Specifically, there are twelve myofascia lines (meridians) in the body. These lines all run head to toe (or toe to head depending on how you look at it). A single line starts at a bone and connects through fascial webbing to a muscle, on to another bone and another muscle consecutively until it reaches its end.
Anatomy Trains (as developed by Thomas Myers) is a symbolic way of explaining the twelve myofascia meridians (lines) within the body as a train system. This train system uses terms such as tracks, stations, roundhouses, switches…etc to represent each part of the lines. For simplicity, the “tracks” represent muscles and the “stations” represent bones.
Anatomy Trains shows how the connective tissue moves the muscle which then moves the bone. It dispels the standard belief that the muscle alone (through contraction) moves the bone.

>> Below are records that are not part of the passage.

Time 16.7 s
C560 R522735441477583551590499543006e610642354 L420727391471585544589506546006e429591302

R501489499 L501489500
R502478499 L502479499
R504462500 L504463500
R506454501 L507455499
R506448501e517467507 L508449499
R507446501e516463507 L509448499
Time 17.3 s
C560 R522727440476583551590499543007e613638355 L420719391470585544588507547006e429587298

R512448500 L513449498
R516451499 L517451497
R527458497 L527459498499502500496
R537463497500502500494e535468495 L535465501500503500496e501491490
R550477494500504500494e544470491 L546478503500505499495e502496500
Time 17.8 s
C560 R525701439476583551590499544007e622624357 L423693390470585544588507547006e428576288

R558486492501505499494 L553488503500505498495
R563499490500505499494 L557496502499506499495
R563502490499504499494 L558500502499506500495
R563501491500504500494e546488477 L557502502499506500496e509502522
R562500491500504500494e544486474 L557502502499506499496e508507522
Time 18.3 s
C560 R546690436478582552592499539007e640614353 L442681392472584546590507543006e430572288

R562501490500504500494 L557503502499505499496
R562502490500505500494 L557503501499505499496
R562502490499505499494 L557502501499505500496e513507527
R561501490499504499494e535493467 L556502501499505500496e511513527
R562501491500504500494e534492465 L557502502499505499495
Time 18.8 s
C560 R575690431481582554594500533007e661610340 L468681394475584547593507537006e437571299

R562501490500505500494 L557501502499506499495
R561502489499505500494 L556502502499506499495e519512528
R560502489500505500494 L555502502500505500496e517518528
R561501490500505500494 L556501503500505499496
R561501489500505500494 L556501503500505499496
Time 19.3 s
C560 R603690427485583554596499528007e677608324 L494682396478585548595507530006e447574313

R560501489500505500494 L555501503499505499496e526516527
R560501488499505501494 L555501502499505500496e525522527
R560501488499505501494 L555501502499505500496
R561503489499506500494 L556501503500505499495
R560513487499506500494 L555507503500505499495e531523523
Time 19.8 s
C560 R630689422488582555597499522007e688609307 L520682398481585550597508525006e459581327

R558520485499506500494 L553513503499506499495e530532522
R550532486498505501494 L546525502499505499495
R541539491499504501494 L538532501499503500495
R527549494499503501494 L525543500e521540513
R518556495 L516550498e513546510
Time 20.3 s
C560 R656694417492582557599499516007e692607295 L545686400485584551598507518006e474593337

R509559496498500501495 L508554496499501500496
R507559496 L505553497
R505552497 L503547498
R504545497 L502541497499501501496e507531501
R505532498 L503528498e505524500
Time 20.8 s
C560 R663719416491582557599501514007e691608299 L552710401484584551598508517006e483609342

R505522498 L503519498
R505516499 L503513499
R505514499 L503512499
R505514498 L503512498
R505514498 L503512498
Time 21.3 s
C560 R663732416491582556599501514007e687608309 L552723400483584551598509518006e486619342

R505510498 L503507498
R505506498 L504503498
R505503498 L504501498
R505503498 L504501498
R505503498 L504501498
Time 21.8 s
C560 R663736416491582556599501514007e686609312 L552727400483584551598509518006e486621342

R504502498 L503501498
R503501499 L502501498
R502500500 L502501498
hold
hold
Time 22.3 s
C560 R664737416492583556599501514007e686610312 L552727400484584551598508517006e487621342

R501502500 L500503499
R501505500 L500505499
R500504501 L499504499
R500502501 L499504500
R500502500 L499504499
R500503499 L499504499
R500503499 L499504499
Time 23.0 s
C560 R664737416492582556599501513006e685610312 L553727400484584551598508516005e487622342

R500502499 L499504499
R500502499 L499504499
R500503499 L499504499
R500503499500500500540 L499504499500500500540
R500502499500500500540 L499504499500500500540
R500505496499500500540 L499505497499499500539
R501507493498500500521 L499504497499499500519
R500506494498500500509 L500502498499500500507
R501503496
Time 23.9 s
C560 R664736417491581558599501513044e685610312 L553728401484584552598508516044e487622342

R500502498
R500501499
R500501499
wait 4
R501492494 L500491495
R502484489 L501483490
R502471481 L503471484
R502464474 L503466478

The fascia was falsely considered nothing more than human packaging. (Most often it was cut off and discarded to see the muscles) The Anatomy Trains are lines of distribution, information, load, sensory feedback and communication within the body.

-Michelle Long, Performance Pilates

References:

Thomas Myers | “The Anatomy Trains…Myofascial Meridians for Manual & Movement Thereapists”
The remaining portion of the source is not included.